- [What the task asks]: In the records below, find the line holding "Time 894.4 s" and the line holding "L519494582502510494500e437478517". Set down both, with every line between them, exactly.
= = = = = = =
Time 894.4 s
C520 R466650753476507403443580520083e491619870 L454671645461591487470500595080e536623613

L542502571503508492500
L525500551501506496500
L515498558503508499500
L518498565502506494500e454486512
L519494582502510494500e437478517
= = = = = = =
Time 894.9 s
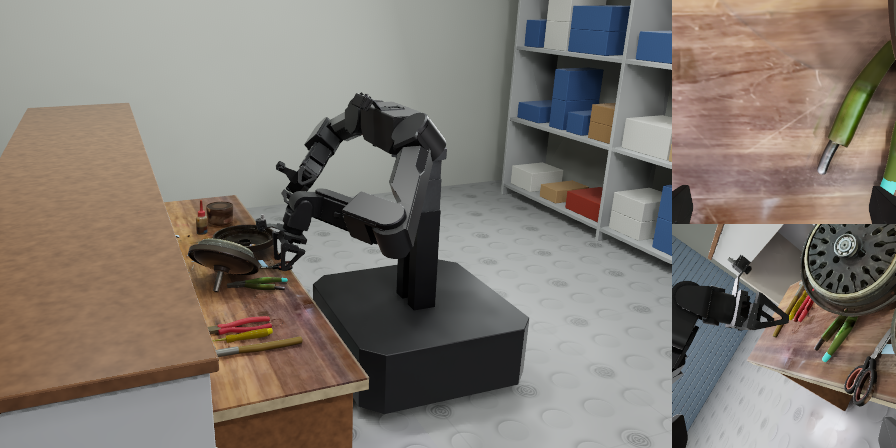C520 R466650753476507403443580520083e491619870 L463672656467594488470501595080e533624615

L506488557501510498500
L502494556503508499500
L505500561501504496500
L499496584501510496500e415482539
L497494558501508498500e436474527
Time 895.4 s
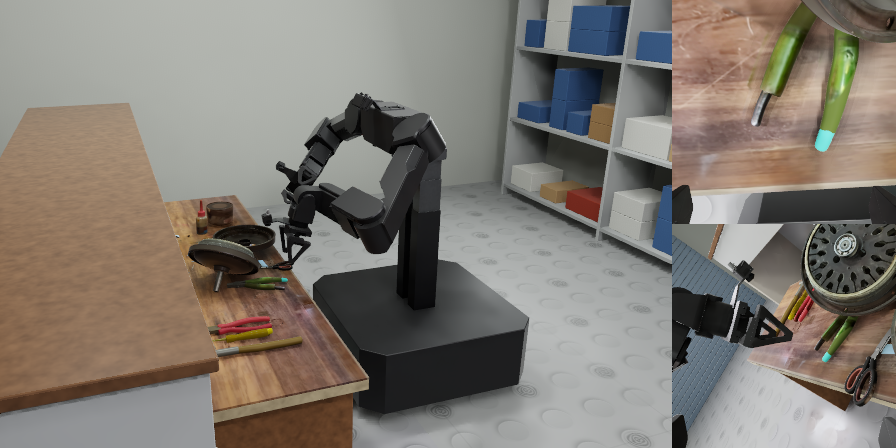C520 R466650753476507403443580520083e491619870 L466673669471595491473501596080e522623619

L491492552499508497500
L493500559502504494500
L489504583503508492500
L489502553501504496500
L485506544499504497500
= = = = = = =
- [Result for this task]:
Time 894.4 s
C520 R466650753476507403443580520083e491619870 L454671645461591487470500595080e536623613

L542502571503508492500
L525500551501506496500
L515498558503508499500
L518498565502506494500e454486512
L519494582502510494500e437478517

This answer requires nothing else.